Time marches on.  Hayley’s friends continue with their lives.  They are older.  Some have boyfriends, some have changed majors, some have changed colleges.  All of these life moments she is missing.  The outpouring of support has slowed.  I am not complaining, people have their own lives to live.  I am still luckier than most.  I still will get a message, flowers on my porch or just a text telling me I am thought of.  I have done everything I can to not let my grief impact Henry.  He is doing fairly well.  If he is not I am afraid I won’t know.  Scott is doing better than me.  I sometimes am jealous of him.  He has the ability, the skill to compartmentalize his grief.  I don’t have that skill.  Hayley adored her Dad and they were closer than any other father/daughters I know.  But she was my best friend.  She loved me more than I can ever understand.  I feel so lucky to have had the relationship we had.  But it makes living more difficult.  It seems that my grief is becoming deeper as each day passes.

It is time for me to go back to work full time.  I am hopeful to find something I can be passionate about.  Something that will distract me from this pain.  I need to help support my family, I need to be useful.  There is so much that I need to do.  I need to have the bathroom remodel done.  There are a couple of small items to finish but our guy is not available until December.  The remodel was a great distraction, I wish I could move on to Henry’s bathroom.  I need to deal with my office/bonus room.  In the weeks leading up to Hayley’s death we had moved all of her stuff out of her bedroom.  We painted and purchased new furniture.  The plan was to slowly move things back in while she recovered.   In addition to all of those items in that room, she also had dumped all of her dorm stuff.  We had started to pack up things she didn’t needed for the summer that would go to her new apartment.  So I have those boxes to deal with.  I have the messes to deal with in my room.  I have her laundry still sitting in the hamper.  I still find her socks all over, it is like they multiply like bunnies.  Every time I try to attack that disaster I pick up something that triggers a memory and a flood of emotions that send me to find a place to curl up and try to keep breathing.  The last attempt I unearthed a mug she had painted at school at a paint party.  A purple mug with a penis painted on it.  Yep the girl thought drawing dicks was hysterical.  I still find them in my notebooks on random pages or my calendar.  It actually makes me sad to think I may not find any more dicks drawn for me.  Her room smells less like her.  I struggle to imagine how her hair felt in my hands.  Will I forget as time passes.  My brain is damaged from ptsd and grief.  Am I losing memories.  I have lost so much I can’t handle more loss.

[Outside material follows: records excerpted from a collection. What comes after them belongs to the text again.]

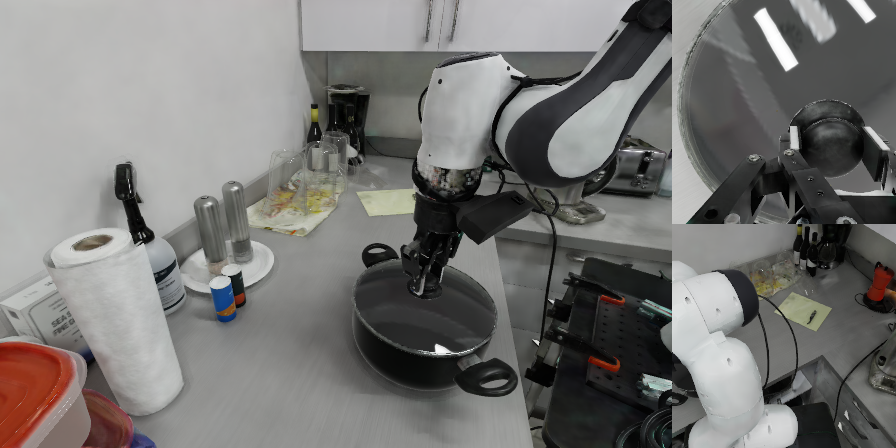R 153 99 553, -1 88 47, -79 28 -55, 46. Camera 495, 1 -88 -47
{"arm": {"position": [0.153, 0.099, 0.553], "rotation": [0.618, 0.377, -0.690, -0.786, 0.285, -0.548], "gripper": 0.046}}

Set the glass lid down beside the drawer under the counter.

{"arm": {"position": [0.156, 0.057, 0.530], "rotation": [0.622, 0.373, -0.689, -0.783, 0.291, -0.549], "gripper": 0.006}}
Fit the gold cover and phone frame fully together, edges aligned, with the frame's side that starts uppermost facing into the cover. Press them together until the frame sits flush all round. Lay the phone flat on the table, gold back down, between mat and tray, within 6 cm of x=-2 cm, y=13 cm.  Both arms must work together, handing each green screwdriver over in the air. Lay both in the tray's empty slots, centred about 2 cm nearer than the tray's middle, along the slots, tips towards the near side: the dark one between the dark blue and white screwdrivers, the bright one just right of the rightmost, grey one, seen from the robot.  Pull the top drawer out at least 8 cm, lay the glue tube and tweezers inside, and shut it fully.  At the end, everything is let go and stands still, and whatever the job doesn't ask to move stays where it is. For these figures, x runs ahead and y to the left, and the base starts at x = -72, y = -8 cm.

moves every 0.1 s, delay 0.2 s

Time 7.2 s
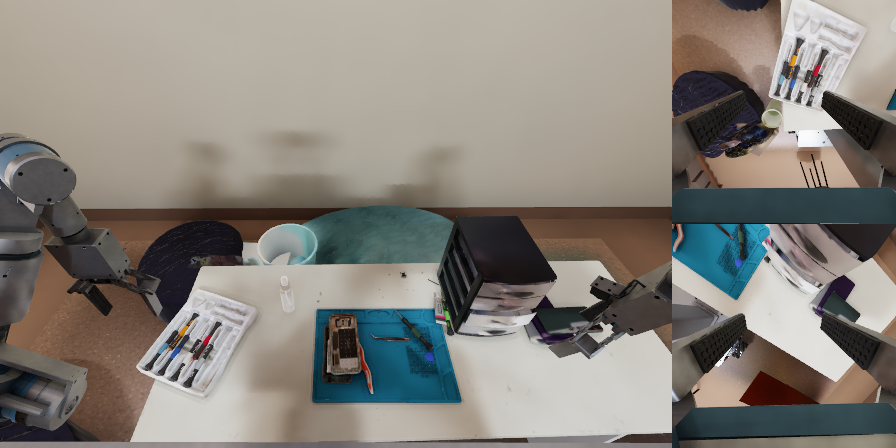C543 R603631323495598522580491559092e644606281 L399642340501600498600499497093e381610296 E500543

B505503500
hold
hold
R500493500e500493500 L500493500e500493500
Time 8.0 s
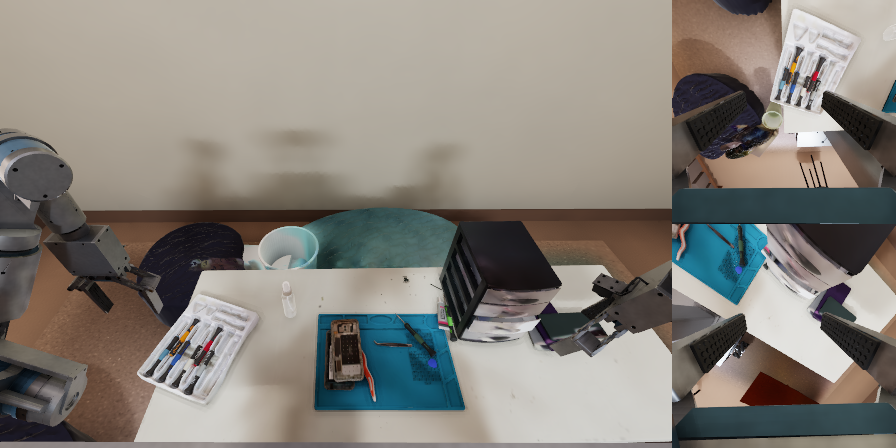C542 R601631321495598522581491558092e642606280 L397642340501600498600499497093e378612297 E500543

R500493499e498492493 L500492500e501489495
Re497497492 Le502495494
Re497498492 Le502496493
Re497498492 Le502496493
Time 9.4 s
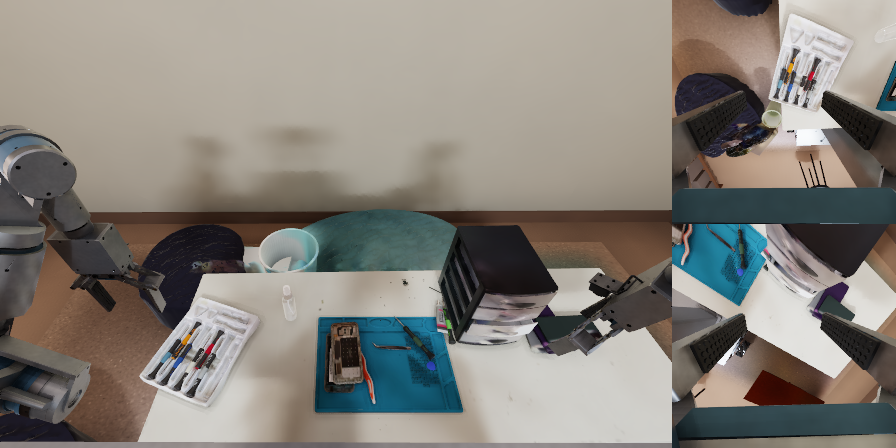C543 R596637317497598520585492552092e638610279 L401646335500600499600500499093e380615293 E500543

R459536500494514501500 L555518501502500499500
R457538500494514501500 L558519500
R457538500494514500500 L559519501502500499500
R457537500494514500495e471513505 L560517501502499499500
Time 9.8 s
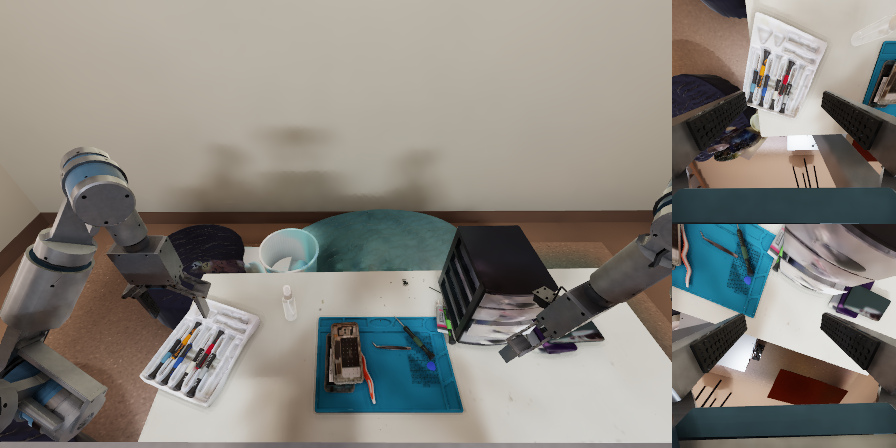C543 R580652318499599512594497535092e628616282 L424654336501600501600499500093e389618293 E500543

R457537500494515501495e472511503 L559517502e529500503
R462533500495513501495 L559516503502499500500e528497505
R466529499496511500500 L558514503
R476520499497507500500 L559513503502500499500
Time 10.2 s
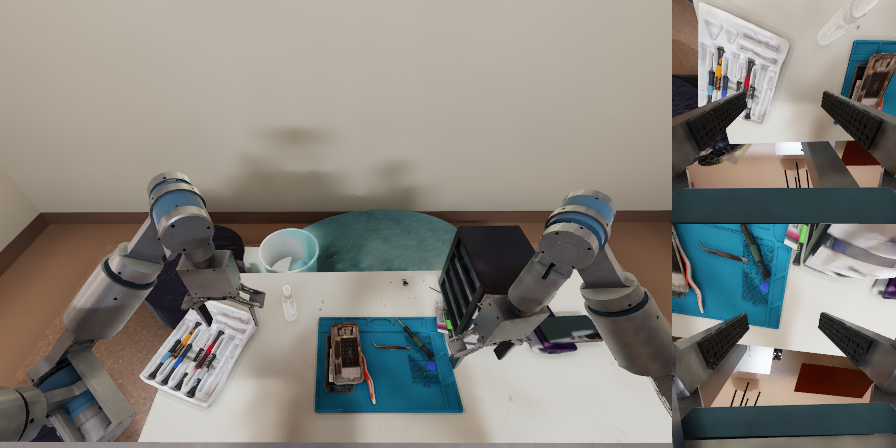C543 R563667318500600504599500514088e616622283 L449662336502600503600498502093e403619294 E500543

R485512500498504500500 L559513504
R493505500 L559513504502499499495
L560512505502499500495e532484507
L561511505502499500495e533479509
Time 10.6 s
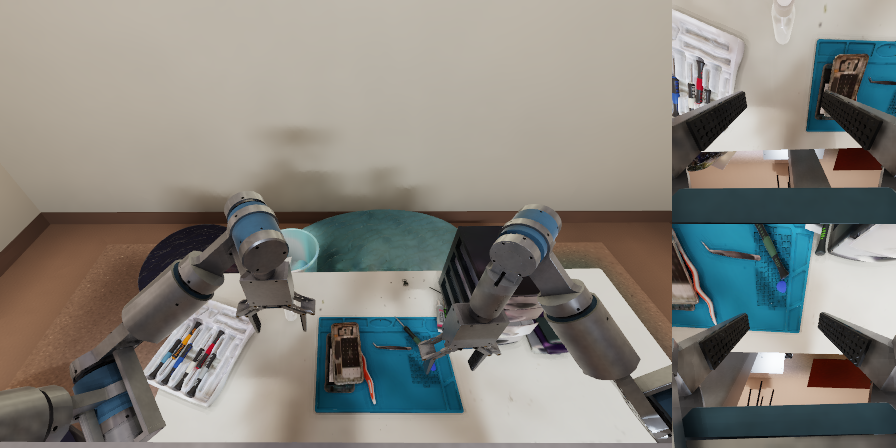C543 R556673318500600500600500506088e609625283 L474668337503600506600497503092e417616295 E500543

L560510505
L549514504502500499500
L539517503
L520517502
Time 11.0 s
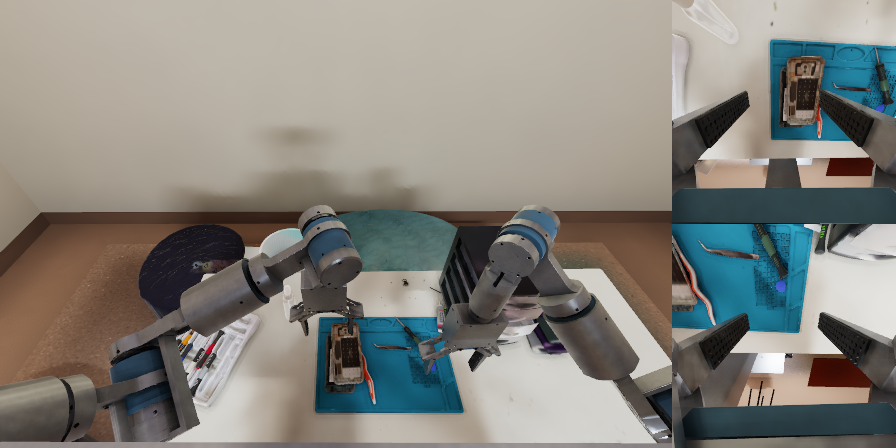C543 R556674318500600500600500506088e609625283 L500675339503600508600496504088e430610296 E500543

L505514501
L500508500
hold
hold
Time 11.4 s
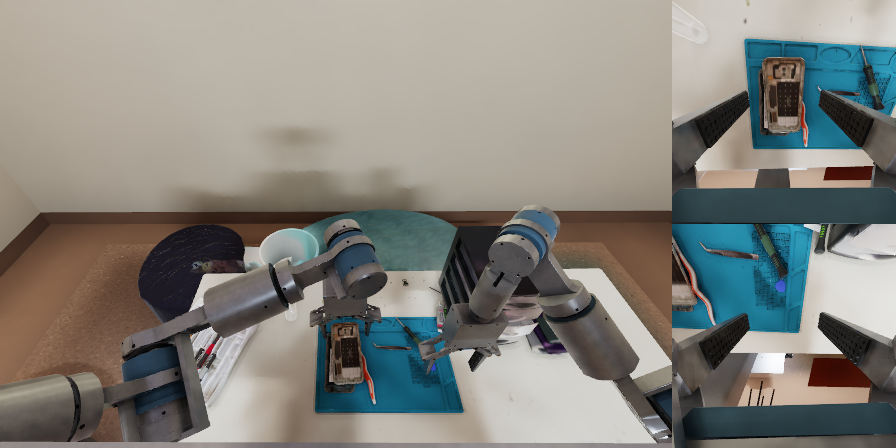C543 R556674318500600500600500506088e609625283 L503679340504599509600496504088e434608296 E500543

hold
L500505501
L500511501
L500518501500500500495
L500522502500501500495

The holidays are coming round again.  We have no Thanksgiving plans.  It will just be the three of us this year.  A sad holiday.  I can’t be thankful.  I am feeling like decorating this year with my decorations.  I am scared about how I am going to feel when I open those boxes and memories of each ornament hit.  Will I be able to do it.  Time does not heal.  Time is the enemy.  The more time that goes by the harder the memories are to recall yet at the same time it feels like it happened yesterday.  Grief warps time.  Grief settles on my chest and makes it hard to breathe.